Chain-of-thought prompting

Chain-of-thought (CoT) is the single highest-leverage prompting technique for non-reasoning models. It instructs the model to break complex tasks into intermediate reasoning steps before producing a final answer.

The magic phrase

Appending Think step by step. to a prompt consistently improves accuracy on arithmetic, logic, and multi-hop reasoning benchmarks by 10–40% across GPT-3.5, Claude 2, and Gemini 1.0.

When to use it

▸Multi-step math, symbolic reasoning, or constraint satisfaction
▸Code generation requiring algorithmic decomposition
▸Planning tasks with sequential dependencies
▸Any prompt where the model tends to jump to conclusions

Reasoning models

Models with native reasoning — gpt-5*, o4-mini, o1, o3 — perform chain-of-thought internally. They do not need explicit CoT instructions. Adding them can actually degrade performance by interfering with the model's optimized internal reasoning budget. For these models, provide the problem clearly and let the architecture handle decomposition.

Example

A bakery sells cookies in boxes of 6 and boxes of 10.
A customer wants exactly 98 cookies.
How many of each box should they buy?
Think step by step.

Without CoT, non-reasoning models often guess.

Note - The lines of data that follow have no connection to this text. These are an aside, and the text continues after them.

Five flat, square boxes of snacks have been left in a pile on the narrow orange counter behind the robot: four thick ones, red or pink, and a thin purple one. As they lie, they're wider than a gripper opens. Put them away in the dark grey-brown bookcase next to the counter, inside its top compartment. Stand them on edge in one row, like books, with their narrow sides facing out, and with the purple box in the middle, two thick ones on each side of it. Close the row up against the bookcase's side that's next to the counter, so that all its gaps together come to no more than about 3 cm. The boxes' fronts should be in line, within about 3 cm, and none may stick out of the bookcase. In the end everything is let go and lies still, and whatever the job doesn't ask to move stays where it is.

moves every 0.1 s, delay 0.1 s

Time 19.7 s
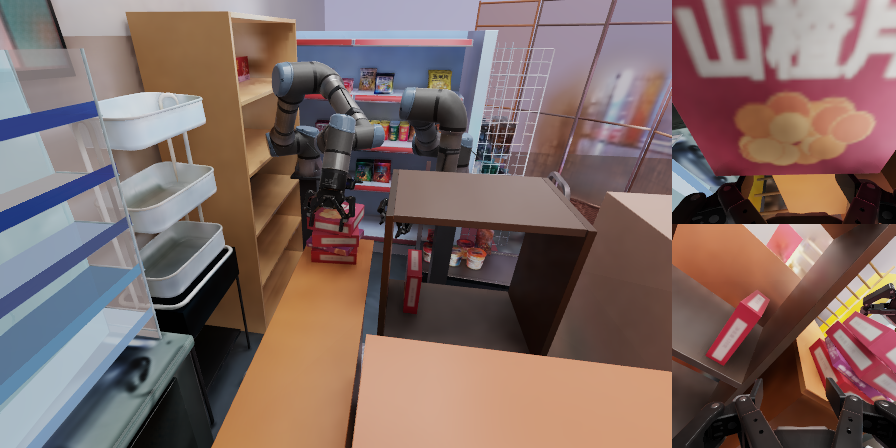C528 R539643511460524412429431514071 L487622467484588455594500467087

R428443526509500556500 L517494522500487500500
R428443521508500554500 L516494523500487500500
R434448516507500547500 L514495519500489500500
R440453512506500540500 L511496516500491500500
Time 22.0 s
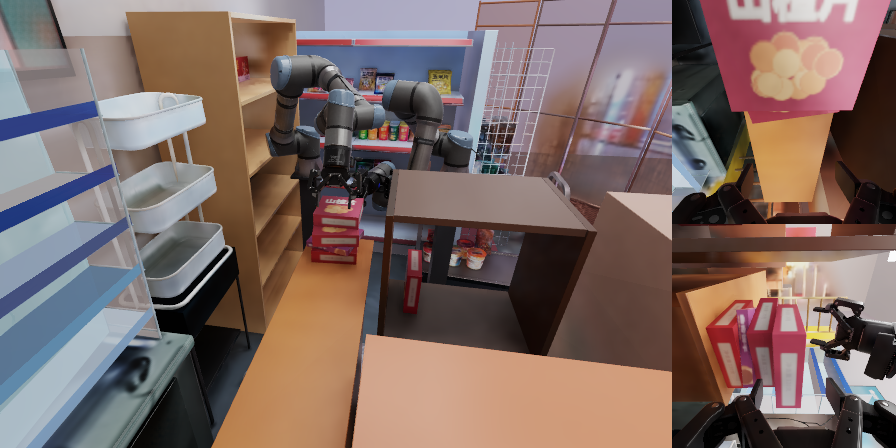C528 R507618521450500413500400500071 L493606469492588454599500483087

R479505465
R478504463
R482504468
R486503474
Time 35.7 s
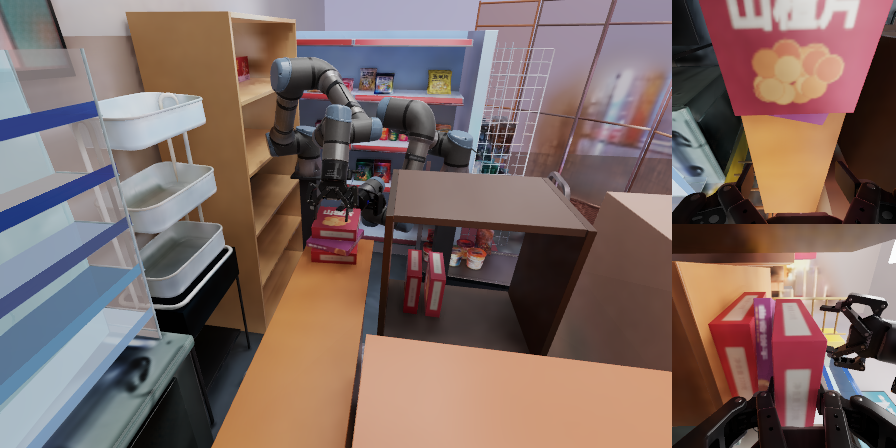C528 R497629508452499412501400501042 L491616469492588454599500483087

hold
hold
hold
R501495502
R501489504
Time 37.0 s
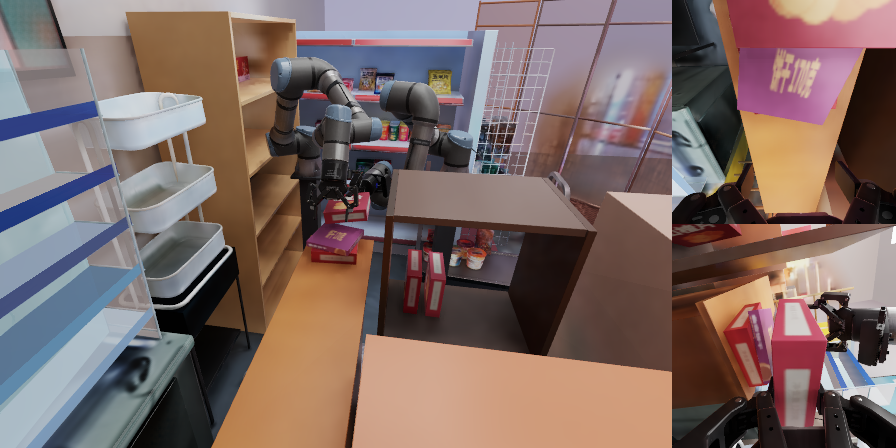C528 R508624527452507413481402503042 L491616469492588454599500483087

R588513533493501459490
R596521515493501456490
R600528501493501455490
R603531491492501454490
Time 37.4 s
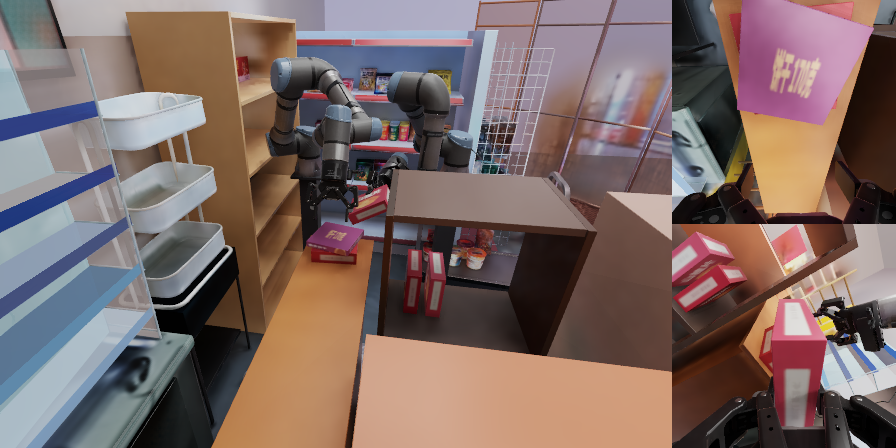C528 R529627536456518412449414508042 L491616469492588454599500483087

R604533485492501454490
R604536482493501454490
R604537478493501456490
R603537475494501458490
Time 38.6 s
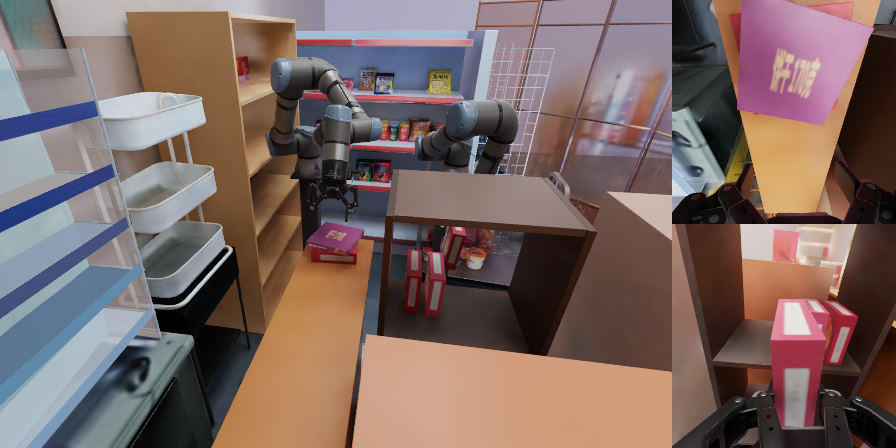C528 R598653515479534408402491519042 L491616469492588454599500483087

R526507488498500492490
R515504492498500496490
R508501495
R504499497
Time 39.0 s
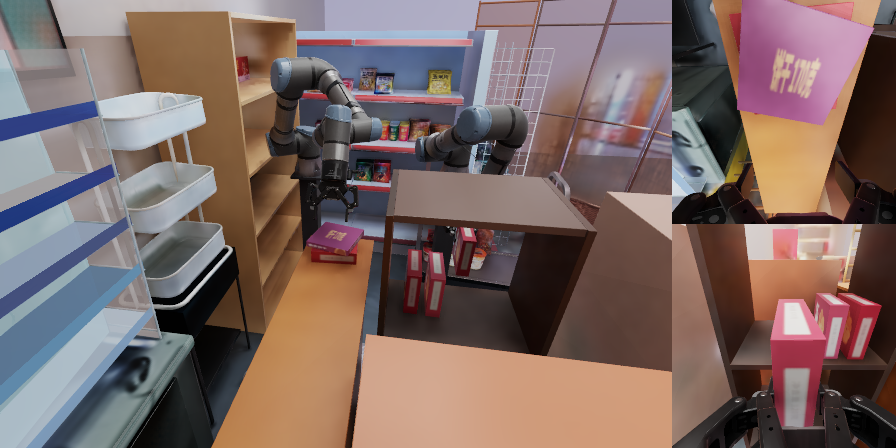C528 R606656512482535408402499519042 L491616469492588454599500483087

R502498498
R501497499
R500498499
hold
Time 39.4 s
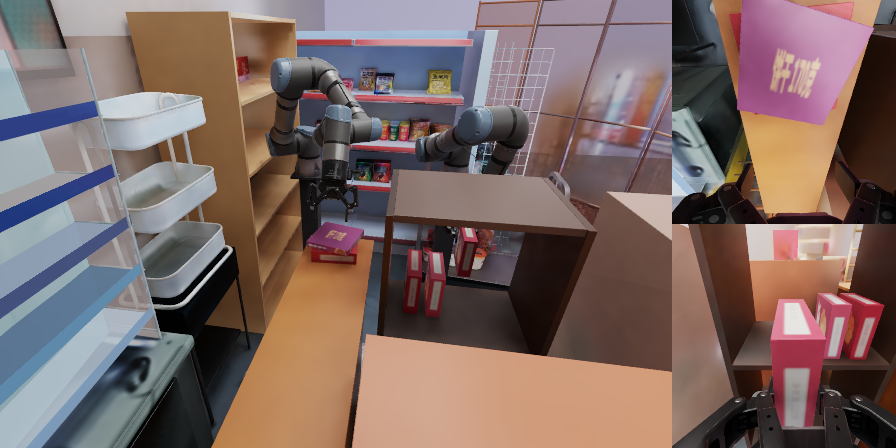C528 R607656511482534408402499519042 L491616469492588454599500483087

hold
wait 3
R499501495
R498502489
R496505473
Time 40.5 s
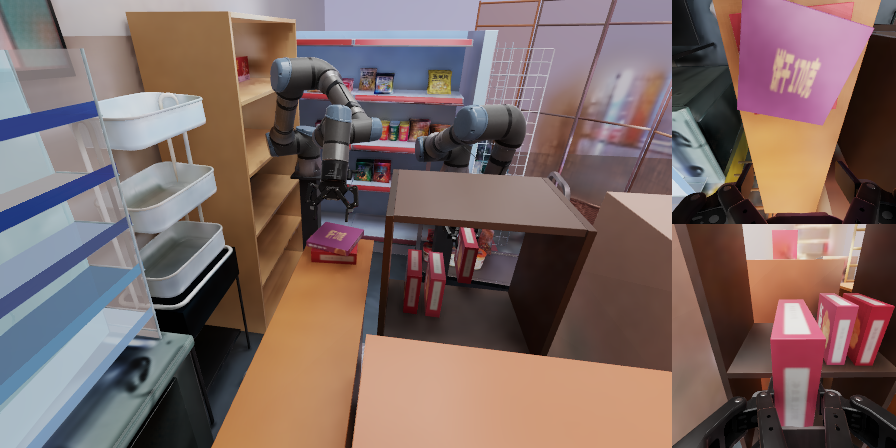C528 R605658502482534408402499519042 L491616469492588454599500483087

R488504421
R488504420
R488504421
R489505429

With it, they enumerate multiples, check divisibility, and arrive at the correct solution systematically.

Variants

Zero-shot CoT

Just add "Think step by step" — no examples needed. Works surprisingly well across model families.

Few-shot CoT

Provide 2–3 worked examples showing intermediate reasoning. Higher accuracy ceiling but more prompt tokens.

Self-consistency

Run CoT multiple times with temperature > 0, then majority-vote the answers. Best for high-stakes accuracy.

Tree-of-thought

Branch and evaluate multiple reasoning paths. Powerful but token-intensive; use for hard planning problems.

Pro tip: Combine CoT with structured output formats. Ask the model to wrap its reasoning in <thinking> tags and its final answer in <answer> tags for easy post-processing and parsing.